What is a House of Quality for Manufacturing?

Hauser and Clausing wrote about the concept of a "House of Quality" customer requirements elaborating and ranking methodology in 1988. This grid-based ranking system allows for defining engineering requirements in the context of customer desires. As customer requirements may not always be clearly defined, they must be established as explicit requirements rather than vague notions of desire.

With the shift towards centralized manufacturing, customer requirements have become isolated from the teams that define the product [1]. As a result, customer requirements are frequently unmet due to engineers being unaware of the actual product requirements. Since unmet customer requirements fail to meet sales projections, it can thus be seen that eliminating the gap between customer requirements and engineering requirements is of paramount concern.
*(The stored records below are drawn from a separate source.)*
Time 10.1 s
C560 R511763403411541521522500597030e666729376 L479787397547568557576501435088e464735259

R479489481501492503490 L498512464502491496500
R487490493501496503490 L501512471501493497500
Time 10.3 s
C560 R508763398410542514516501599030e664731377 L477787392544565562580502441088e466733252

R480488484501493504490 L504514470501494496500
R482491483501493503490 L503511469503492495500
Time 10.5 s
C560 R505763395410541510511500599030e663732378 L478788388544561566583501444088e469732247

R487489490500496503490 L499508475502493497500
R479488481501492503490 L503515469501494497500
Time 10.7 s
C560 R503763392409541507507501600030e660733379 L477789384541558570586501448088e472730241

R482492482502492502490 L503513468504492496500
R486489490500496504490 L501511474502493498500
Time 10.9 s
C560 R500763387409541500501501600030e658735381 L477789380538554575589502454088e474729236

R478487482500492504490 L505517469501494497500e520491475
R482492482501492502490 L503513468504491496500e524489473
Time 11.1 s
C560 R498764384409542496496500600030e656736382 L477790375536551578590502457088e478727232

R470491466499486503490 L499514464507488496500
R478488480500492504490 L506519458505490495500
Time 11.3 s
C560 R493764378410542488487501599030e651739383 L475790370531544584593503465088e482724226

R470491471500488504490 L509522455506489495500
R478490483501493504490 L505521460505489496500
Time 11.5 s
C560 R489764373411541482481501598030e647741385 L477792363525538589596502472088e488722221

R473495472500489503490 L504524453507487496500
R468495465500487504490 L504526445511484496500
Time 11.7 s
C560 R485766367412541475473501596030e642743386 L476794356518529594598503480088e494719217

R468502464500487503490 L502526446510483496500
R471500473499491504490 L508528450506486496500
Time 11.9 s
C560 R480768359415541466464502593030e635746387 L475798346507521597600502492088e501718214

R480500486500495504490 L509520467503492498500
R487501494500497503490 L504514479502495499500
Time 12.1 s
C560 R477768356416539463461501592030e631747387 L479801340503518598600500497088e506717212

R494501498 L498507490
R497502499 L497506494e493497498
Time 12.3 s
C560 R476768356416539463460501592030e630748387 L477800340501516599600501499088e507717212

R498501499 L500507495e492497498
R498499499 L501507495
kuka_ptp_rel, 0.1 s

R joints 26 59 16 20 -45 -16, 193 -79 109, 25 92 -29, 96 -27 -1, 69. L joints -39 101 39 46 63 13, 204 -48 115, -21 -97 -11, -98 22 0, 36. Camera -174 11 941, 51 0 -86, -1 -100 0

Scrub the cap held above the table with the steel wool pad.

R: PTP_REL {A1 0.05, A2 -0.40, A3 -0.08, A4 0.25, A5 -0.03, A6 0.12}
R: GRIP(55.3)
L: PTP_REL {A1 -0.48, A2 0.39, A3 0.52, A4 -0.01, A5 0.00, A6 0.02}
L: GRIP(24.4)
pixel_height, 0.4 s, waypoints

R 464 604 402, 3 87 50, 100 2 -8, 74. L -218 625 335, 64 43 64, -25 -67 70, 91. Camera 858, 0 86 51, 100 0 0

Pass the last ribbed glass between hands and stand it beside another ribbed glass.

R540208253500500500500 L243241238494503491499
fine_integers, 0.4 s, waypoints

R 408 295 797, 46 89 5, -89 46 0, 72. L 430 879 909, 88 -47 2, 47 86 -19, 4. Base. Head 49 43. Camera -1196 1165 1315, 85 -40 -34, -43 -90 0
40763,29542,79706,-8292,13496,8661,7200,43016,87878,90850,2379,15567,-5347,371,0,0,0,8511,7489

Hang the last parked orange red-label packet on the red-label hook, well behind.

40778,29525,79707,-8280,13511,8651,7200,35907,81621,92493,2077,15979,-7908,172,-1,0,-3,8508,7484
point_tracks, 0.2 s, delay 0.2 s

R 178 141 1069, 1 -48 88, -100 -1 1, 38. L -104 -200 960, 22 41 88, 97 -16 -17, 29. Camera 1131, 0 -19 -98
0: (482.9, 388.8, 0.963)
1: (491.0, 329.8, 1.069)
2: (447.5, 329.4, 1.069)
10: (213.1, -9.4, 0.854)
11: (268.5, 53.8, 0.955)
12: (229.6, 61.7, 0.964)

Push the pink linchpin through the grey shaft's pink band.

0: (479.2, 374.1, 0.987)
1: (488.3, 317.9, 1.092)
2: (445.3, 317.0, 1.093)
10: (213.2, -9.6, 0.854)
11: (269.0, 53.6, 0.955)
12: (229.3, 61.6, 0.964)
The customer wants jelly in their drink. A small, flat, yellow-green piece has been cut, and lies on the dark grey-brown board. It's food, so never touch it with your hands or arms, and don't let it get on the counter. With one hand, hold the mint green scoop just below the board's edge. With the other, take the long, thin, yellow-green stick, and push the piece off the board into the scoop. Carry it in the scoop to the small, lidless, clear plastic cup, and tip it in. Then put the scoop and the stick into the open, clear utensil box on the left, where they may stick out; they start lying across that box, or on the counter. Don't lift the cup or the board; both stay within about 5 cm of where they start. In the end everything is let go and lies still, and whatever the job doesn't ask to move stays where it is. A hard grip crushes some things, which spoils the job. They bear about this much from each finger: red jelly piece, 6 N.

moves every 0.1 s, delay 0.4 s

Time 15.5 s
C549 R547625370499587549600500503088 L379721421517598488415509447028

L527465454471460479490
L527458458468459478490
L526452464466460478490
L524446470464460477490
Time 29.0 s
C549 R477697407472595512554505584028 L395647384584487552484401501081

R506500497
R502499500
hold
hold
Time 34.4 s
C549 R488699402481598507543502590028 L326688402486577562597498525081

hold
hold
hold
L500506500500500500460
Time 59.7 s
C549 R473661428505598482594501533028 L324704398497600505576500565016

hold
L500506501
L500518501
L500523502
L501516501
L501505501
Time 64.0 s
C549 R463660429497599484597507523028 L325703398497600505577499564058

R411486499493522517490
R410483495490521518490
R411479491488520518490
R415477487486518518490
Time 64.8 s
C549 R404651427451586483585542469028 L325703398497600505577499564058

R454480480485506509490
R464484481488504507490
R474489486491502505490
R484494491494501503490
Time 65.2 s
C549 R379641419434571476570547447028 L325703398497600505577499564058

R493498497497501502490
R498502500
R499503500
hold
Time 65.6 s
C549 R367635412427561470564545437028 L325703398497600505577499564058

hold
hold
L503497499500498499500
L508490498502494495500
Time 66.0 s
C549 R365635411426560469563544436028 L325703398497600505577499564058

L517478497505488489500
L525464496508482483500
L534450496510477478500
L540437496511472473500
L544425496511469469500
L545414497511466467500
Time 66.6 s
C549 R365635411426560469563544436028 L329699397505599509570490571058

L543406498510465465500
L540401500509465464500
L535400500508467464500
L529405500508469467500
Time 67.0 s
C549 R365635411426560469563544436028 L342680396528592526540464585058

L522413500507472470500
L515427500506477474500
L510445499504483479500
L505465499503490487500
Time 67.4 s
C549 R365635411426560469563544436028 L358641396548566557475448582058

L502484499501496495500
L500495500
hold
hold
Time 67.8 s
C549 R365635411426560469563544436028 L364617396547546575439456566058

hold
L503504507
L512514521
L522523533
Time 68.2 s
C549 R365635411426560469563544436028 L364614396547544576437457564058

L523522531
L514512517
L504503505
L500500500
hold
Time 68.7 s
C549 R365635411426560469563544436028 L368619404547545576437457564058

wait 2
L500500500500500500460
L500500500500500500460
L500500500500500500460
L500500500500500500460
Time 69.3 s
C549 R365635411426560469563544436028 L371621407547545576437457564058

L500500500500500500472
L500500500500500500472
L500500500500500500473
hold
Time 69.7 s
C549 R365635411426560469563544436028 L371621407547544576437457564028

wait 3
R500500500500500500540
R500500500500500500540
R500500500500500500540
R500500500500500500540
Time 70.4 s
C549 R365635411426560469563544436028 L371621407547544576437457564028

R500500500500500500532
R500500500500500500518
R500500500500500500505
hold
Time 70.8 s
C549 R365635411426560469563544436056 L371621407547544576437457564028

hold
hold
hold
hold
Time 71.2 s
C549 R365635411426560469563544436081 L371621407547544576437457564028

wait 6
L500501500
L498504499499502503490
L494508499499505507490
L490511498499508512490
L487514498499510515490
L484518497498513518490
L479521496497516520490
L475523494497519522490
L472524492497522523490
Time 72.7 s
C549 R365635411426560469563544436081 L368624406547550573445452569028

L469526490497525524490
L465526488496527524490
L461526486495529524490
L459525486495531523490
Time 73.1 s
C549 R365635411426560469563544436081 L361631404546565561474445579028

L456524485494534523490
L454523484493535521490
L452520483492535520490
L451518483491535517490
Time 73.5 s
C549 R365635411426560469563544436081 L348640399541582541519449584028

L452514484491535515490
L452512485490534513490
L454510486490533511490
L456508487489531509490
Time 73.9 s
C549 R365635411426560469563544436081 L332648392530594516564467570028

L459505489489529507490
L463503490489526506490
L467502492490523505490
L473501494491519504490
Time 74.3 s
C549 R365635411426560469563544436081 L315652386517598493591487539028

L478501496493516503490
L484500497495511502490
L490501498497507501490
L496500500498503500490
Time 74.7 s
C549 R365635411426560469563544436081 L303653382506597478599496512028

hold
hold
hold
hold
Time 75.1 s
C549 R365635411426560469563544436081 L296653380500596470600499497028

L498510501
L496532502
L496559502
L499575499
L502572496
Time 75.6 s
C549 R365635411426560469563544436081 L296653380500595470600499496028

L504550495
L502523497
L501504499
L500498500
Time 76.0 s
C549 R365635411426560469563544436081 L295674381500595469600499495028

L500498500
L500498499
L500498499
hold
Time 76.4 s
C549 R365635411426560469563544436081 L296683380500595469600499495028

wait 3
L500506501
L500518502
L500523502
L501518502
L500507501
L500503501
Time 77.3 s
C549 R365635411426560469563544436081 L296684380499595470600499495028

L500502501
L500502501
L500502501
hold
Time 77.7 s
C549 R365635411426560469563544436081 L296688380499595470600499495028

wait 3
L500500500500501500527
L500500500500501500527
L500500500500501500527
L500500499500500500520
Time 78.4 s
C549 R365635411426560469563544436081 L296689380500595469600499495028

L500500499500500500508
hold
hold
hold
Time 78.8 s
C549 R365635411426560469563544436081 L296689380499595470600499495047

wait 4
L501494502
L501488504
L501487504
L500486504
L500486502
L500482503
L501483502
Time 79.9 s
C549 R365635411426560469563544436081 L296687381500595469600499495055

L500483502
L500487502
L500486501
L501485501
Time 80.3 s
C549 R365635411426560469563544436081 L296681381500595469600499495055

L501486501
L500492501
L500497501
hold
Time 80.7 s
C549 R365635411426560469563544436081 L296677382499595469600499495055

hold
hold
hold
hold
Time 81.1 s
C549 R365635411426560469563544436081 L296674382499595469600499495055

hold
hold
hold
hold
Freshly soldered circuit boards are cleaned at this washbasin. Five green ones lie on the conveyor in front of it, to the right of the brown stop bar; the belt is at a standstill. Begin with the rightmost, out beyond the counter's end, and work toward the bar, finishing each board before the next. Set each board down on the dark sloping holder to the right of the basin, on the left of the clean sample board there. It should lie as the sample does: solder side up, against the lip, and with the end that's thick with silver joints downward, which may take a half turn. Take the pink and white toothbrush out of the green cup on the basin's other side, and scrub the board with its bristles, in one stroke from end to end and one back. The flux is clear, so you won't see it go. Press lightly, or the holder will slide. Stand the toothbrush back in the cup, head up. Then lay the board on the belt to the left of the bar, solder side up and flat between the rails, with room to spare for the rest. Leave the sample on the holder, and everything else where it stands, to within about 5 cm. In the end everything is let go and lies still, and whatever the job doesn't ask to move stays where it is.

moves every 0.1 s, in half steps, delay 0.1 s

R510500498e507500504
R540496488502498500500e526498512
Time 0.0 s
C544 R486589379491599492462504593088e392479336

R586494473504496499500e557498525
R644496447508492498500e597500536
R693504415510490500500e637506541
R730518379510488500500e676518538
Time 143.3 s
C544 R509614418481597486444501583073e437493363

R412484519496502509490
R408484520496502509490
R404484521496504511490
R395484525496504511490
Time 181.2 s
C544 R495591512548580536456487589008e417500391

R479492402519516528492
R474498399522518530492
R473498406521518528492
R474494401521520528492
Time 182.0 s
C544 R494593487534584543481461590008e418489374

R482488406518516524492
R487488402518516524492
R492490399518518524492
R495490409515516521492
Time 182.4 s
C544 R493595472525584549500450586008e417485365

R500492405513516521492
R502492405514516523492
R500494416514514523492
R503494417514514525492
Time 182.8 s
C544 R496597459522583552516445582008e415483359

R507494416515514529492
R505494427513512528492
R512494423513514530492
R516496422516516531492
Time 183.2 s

Quality Function Deployment is a method used to combat this growing gap. Pahl and Beitz write that the House of Quality methodology is the primary driving force behind QFD [2]. A House of Quality is a matrix created using particular criteria for each cell. This chart uses a general house shape to organize requirement data and rankings.

The walls of the house are composed of customer requirements. These indicate what the customer is looking for in the product. These requirements are general statements describing things the product should or should not do. Customer requirements are not stated in the context of engineering requirements or specifications at this stage.

The upper story of the House of Quality matrix is made of the engineering requirements. These are defined features of a product rather than customer-derived requests. Engineering requirements are measurable attributes that exist within a hypothetical product.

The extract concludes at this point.